La RM permite establecer el diagnóstico de la malformación4 y el incremento en el uso de esta técnica ha supuesto que las malformaciones cráneo-cervicales sean identificadas tempranamente y con frecuencia, en pacientes asintomáticos4,15. La cefalea matutina y los trastornos del sueño pueden pasar inadvertidos en la historia clínica, por ello habría que detallar cuidadosamente las características del sueño en los pacientes con malformación de Chiari tipo I y realizar polisomnografía en aquellos casos sospechosos2,16. Y a la inversa, la RM cráneo-cervical está indicada en pacientes con apnea central del sueño o inexplicable insuficiencia respiratoria2,11. También debe ser considerada en niños con apnea obstructiva3.
La intervención quirúrgica habitualmente consiste en la descompresión de la malformación mediante craniectomía suboccipital, laminectomía cervical y duraplastia15. Puede ser beneficiosa1–3 aunque no existen amplios estudios controlados relacionados con sus resultados4. Está indicada de forma precoz, antes de que aparezca daño neurológico irreversible3,6. Se asocia con una reducción significativa en el número de apneas centrales y microdespertamientos5. La recurrencia del trastorno tras la intervención puede ser un indicador precoz de la recurrencia del Chiari12. Existe un consenso de la Sección Pediátrica de la Asociación Americana de Neurocirugía en cuanto al tratamiento quirúrgico en la malformación de Chiari tipo I mediante el cual se promulga el tratamiento conservador en pacientes asintomáticos, y se recomienda la intervención quirúrgica en pacientes sintomáticos o con progresión radiológica de la anomalía de Chiari o de la siringomielia asociada17. Una de las más temidas complicaciones de la cirugía es la depresión respiratoria con empeoramiento de la apnea del sueño que sigue a la descompresión quirúrgica de la fosa posterior. Puede suponer hasta el 14 % de los casos dentro de los primeros 5 días postintervención y puede causar la muerte4,15.

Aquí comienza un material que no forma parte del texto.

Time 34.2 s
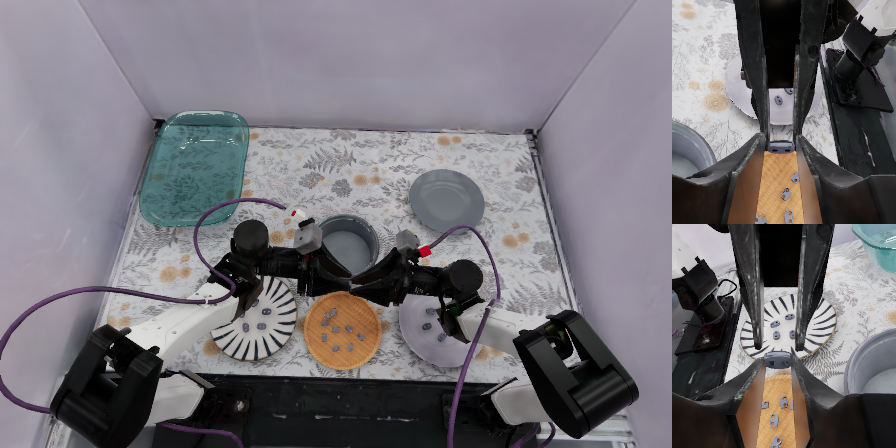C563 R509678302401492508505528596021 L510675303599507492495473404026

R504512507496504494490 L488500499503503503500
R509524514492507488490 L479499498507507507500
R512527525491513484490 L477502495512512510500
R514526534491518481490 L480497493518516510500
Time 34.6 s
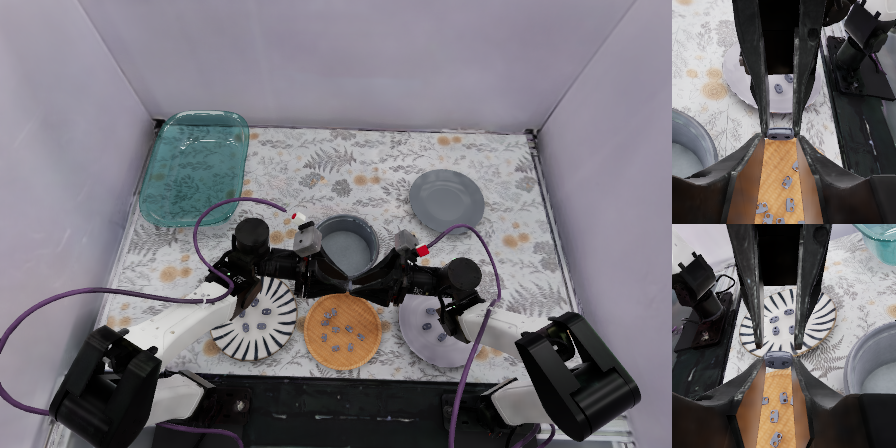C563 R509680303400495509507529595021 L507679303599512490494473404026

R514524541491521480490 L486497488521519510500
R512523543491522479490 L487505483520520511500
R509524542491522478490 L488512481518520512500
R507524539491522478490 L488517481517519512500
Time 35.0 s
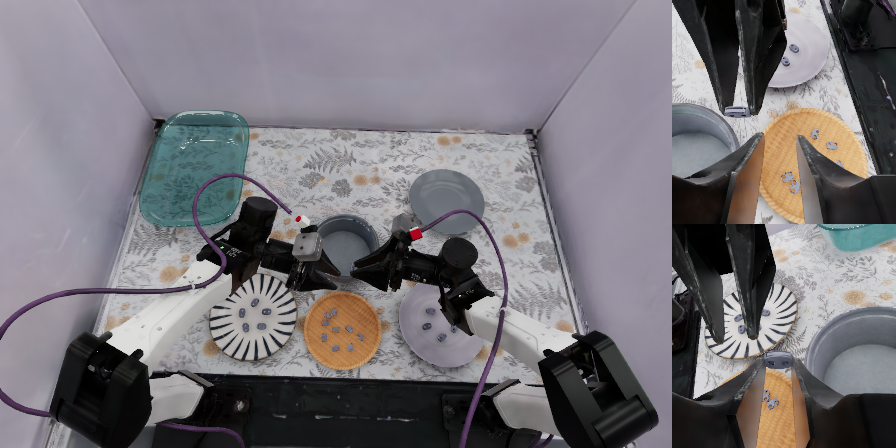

La ventilación no invasiva ha sido descrita con buenos resultados en el tratamiento de estos pacientes. Consigue normalizar los gases sanguíneos, lo que supone mejorar la apnea central del sueño, aunque muchos pacientes continúan con ella a pesar de la cirugía6,7.
En nuestra paciente nos planteamos la idoneidad de la cirugía, sopesando los riesgos y potenciales beneficios de la cirugía y el riesgo de progresiva agravación del daño neurológico.